Hutchins knows there are other organic farmers nearby who raise small-batch flocks of poultry, but he knows of no one else in Carroll County who is doing it on the scale of Heritage Farm -- or raising turkeys especially.

"We only do the turkeys, usually, once a year. Sometimes we'll do a few in the spring, but they are primarily sold as holiday birds for Thanksgiving. And we have a few customers who reserve them for Christmas."

The Hutchins obtain their chicks from a variety of hatcheries across the United States, including as far away as Pennsylvania.

"We don't do the quick-growing white birds like you see in the conventional turkey houses and things like that," Hutchins said.

They sell -- or, more accurately, presell -- their birds as early as April, when they take orders from patrons of farmers markets around the metro area, or from visitors to their website. So, if you have a hankering for an organic bird for Thursday, you are out of luck.

"By this time of the year, we have to turn down a lot of people, unfortunately. By the time November is here, we have already committed to how many we're going to grow during the season, so we have a limited supply of what's available."

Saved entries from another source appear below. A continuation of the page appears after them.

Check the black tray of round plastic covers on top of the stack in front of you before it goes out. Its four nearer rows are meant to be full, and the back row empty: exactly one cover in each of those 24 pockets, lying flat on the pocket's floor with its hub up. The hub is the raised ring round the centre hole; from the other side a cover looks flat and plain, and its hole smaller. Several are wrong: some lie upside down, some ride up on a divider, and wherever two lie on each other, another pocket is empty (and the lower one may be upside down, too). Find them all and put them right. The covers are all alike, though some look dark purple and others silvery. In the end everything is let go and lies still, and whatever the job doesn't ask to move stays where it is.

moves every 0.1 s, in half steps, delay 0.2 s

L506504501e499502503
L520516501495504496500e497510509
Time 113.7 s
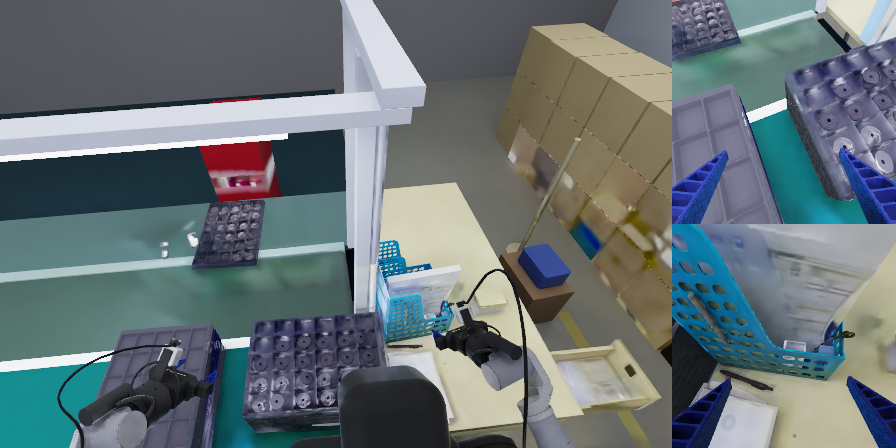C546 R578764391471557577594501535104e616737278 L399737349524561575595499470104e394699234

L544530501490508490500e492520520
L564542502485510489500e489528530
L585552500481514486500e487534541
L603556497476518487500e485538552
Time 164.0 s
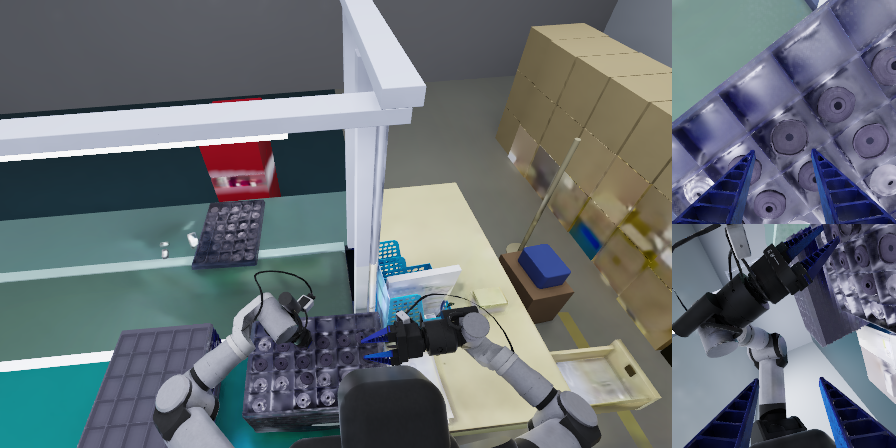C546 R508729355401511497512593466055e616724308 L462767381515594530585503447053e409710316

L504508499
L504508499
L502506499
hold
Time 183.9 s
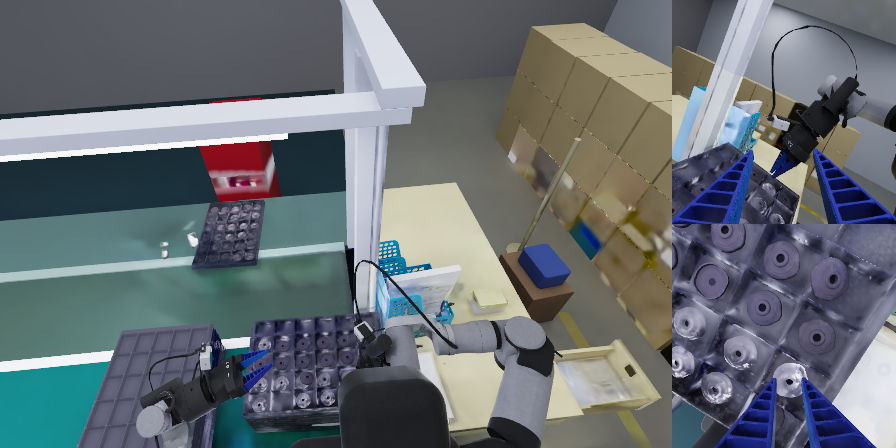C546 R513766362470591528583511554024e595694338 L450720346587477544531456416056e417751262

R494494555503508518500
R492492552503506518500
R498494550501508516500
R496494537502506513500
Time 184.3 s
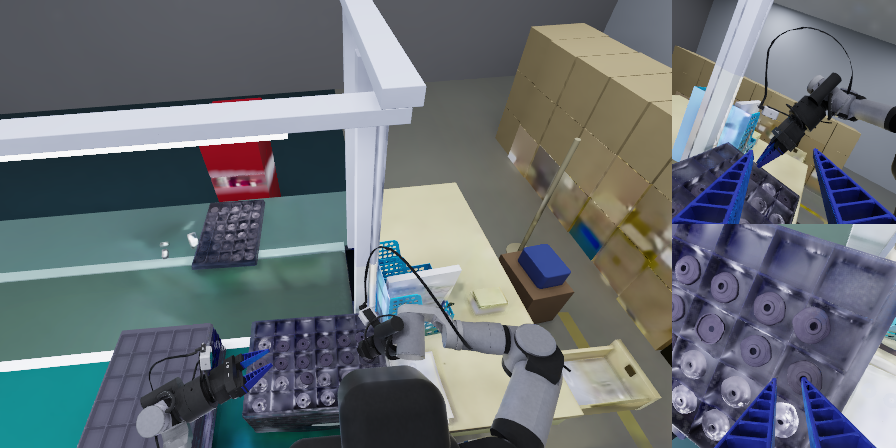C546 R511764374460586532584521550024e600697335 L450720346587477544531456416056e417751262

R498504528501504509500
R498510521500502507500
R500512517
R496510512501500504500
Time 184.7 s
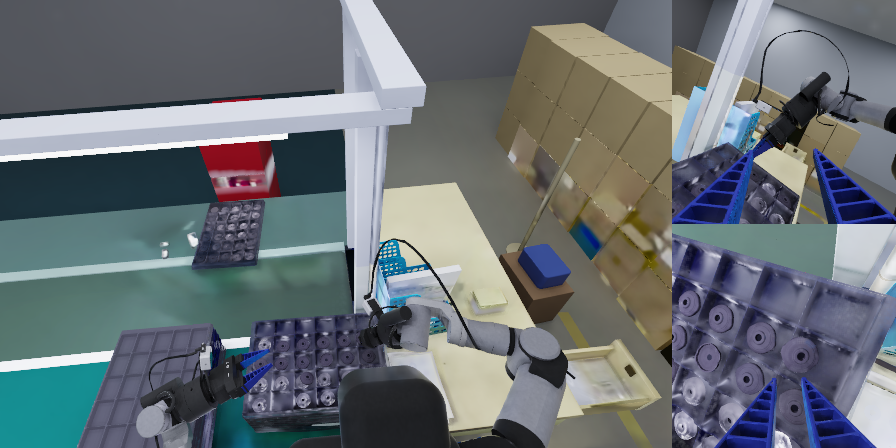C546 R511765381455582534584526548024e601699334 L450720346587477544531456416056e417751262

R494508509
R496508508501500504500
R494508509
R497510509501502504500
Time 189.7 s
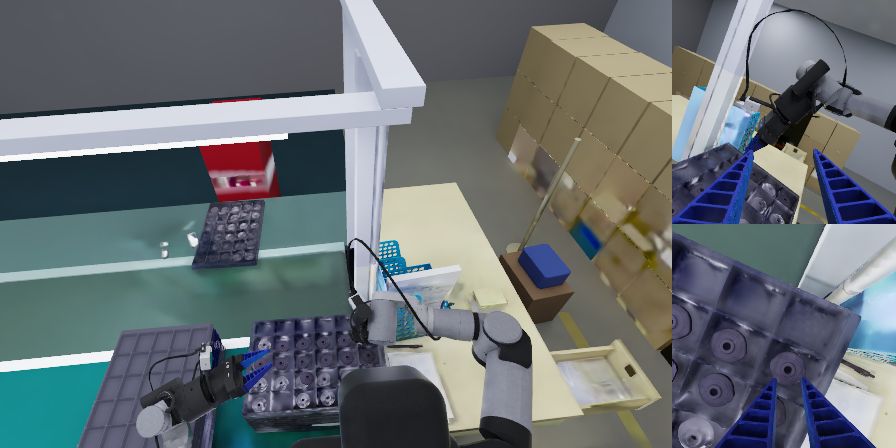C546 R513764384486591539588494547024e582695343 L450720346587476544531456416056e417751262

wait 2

This year, the Hutchins had about 150 birds to offer in the spring, of whom about 130 survived to be harvested.

Hutchins doesn't sell live animals. His turkeys are trucked to Kentucky, where they can be processed at an FDA-inspected facility. There are no small-batch poultry processors in Georgia, and the Kentucky facility is the nearest that also provides the kinds of quality controls the Hutchins require.

"It's a long way to go; a lot of riding, a lot of hauling, but we think it's worth it at the end of the day."

In fact, Hutchins took a refrigerated truck to Kentucky just last week to bring the processed animals back for distribution to his customers.

The time between the pre-sales and the harvest determine how big the birds get -- the Hutchins don't grow them to a specific weight. But, he said his turkeys are comparable to supermarket varieties, averaging 17-18 pounds, the toms a little heavier.

"It's comparable in size to what you would find in the grocery store, but totally exceptional to what you would find as far as quality and flavor."

Organically and locally grown turkeys have proved to be a good seller, precisely because they are raised that way. And he has a lot of regular customers who return each holiday season.

"Most people that eat one say it's the best turkey they've ever had."